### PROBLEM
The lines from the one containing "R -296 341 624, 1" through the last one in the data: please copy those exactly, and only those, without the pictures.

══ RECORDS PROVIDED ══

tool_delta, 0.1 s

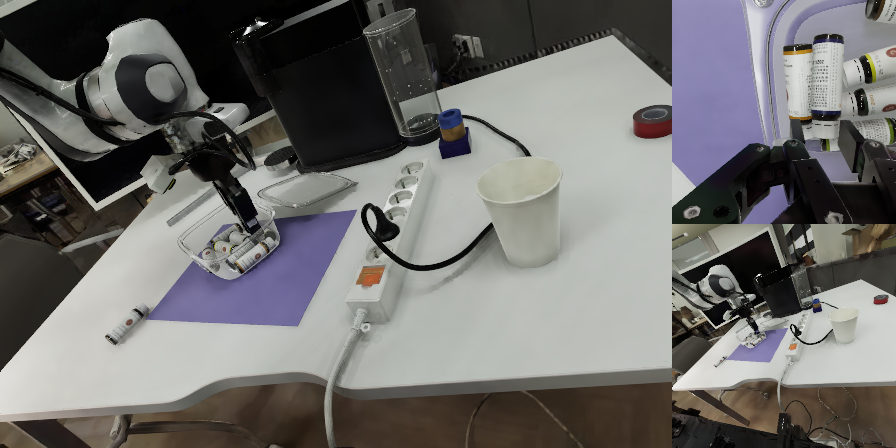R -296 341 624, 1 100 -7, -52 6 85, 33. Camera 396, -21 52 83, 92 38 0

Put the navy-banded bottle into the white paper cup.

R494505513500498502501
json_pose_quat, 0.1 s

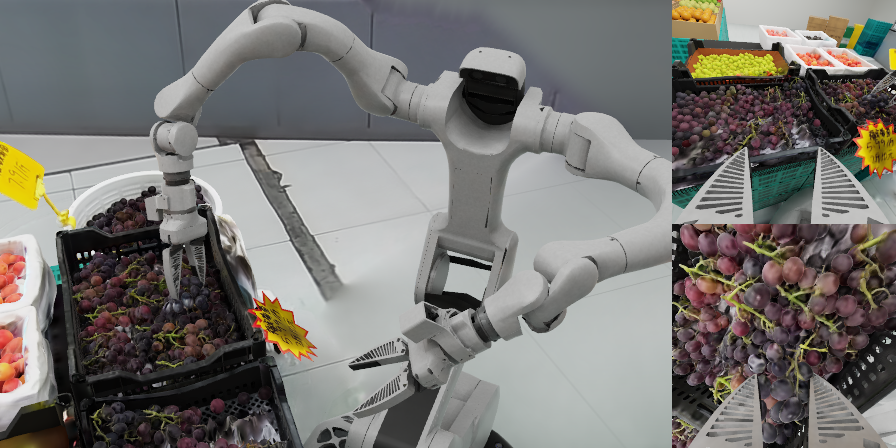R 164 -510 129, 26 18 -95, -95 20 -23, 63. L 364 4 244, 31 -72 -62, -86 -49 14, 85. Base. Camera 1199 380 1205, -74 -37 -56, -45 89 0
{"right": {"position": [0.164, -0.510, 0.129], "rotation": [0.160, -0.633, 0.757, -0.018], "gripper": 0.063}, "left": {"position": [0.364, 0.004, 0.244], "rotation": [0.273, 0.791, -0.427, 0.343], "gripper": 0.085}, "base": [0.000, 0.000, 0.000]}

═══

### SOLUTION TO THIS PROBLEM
R -296 341 624, 1 100 -7, -52 6 85, 33. Camera 396, -21 52 83, 92 38 0

Put the navy-banded bottle into the white paper cup.

R494505513500498502501
json_pose_quat, 0.1 s

R 164 -510 129, 26 18 -95, -95 20 -23, 63. L 364 4 244, 31 -72 -62, -86 -49 14, 85. Base. Camera 1199 380 1205, -74 -37 -56, -45 89 0
{"right": {"position": [0.164, -0.510, 0.129], "rotation": [0.160, -0.633, 0.757, -0.018], "gripper": 0.063}, "left": {"position": [0.364, 0.004, 0.244], "rotation": [0.273, 0.791, -0.427, 0.343], "gripper": 0.085}, "base": [0.000, 0.000, 0.000]}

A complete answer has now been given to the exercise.